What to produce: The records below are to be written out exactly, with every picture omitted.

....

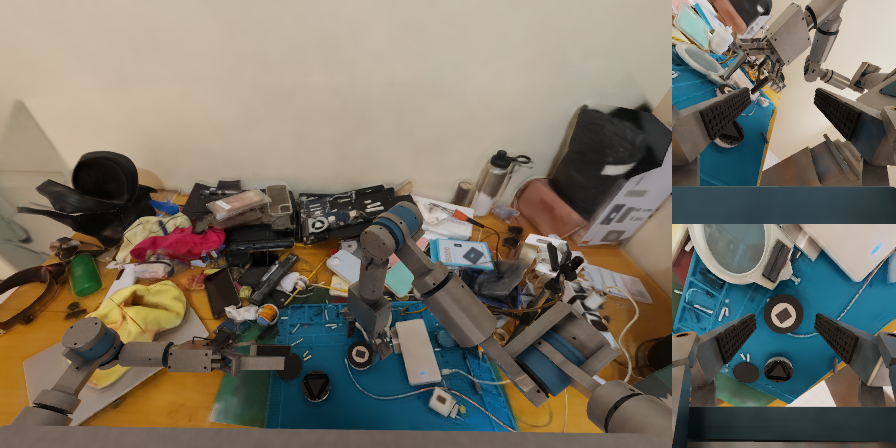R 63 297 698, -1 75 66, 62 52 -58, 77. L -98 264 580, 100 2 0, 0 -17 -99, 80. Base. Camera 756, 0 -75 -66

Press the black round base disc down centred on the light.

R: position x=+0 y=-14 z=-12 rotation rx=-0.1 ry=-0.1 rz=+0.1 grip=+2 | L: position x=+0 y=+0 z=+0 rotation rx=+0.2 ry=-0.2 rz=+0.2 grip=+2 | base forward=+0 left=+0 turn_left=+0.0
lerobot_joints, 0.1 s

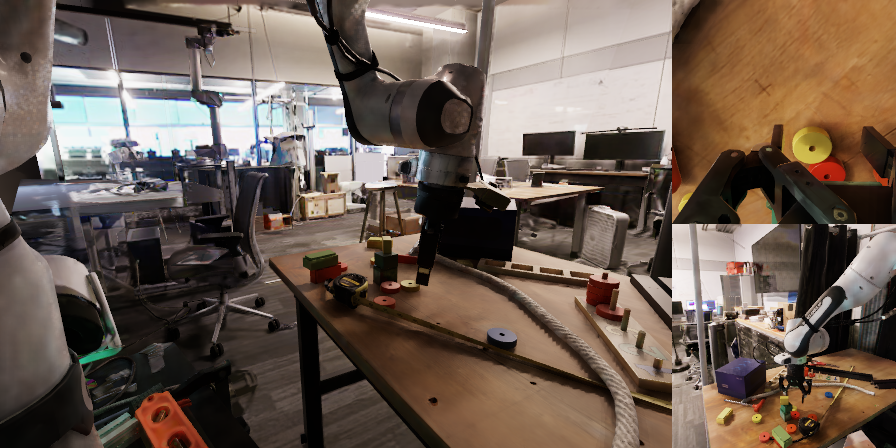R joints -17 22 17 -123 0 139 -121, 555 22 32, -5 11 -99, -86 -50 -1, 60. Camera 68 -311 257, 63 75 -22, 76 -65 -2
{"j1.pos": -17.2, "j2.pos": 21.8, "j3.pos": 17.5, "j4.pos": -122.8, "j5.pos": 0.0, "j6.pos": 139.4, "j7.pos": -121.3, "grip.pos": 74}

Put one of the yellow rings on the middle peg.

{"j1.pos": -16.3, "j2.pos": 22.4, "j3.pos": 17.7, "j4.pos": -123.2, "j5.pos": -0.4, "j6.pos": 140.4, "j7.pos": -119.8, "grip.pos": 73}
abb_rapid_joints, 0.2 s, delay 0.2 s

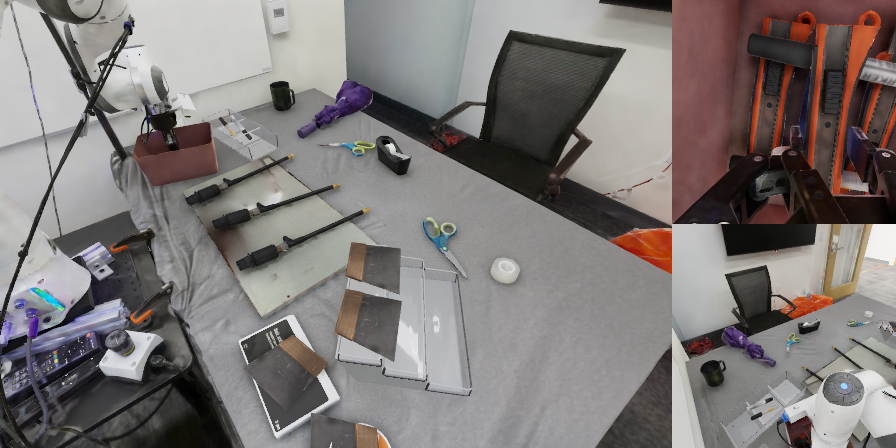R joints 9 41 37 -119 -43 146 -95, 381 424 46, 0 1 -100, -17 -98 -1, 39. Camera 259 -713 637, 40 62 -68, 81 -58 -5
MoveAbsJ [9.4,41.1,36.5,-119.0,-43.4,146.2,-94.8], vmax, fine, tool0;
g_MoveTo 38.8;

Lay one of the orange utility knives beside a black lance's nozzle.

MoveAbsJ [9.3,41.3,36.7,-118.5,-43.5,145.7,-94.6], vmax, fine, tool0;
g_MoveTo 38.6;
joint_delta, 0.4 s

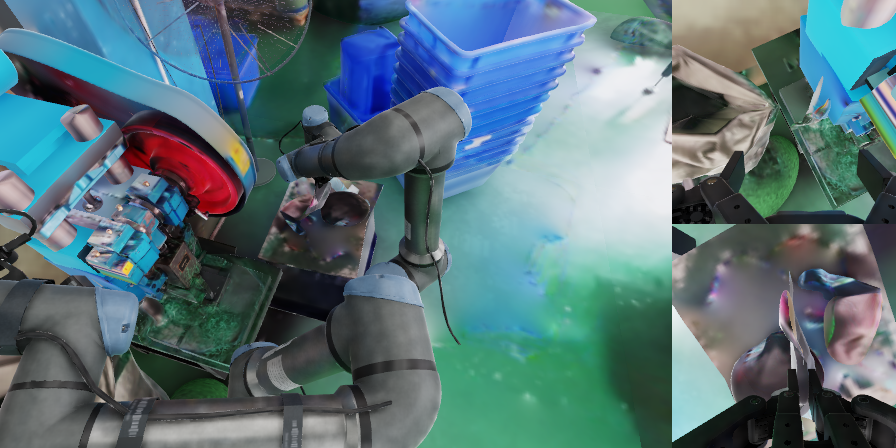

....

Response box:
R 63 297 698, -1 75 66, 62 52 -58, 77. L -98 264 580, 100 2 0, 0 -17 -99, 80. Base. Camera 756, 0 -75 -66

Press the black round base disc down centred on the light.

R: position x=+0 y=-14 z=-12 rotation rx=-0.1 ry=-0.1 rz=+0.1 grip=+2 | L: position x=+0 y=+0 z=+0 rotation rx=+0.2 ry=-0.2 rz=+0.2 grip=+2 | base forward=+0 left=+0 turn_left=+0.0
lerobot_joints, 0.1 s

R joints -17 22 17 -123 0 139 -121, 555 22 32, -5 11 -99, -86 -50 -1, 60. Camera 68 -311 257, 63 75 -22, 76 -65 -2
{"j1.pos": -17.2, "j2.pos": 21.8, "j3.pos": 17.5, "j4.pos": -122.8, "j5.pos": 0.0, "j6.pos": 139.4, "j7.pos": -121.3, "grip.pos": 74}

Put one of the yellow rings on the middle peg.

{"j1.pos": -16.3, "j2.pos": 22.4, "j3.pos": 17.7, "j4.pos": -123.2, "j5.pos": -0.4, "j6.pos": 140.4, "j7.pos": -119.8, "grip.pos": 73}
abb_rapid_joints, 0.2 s, delay 0.2 s

R joints 9 41 37 -119 -43 146 -95, 381 424 46, 0 1 -100, -17 -98 -1, 39. Camera 259 -713 637, 40 62 -68, 81 -58 -5
MoveAbsJ [9.4,41.1,36.5,-119.0,-43.4,146.2,-94.8], vmax, fine, tool0;
g_MoveTo 38.8;

Lay one of the orange utility knives beside a black lance's nozzle.

MoveAbsJ [9.3,41.3,36.7,-118.5,-43.5,145.7,-94.6], vmax, fine, tool0;
g_MoveTo 38.6;
joint_delta, 0.4 s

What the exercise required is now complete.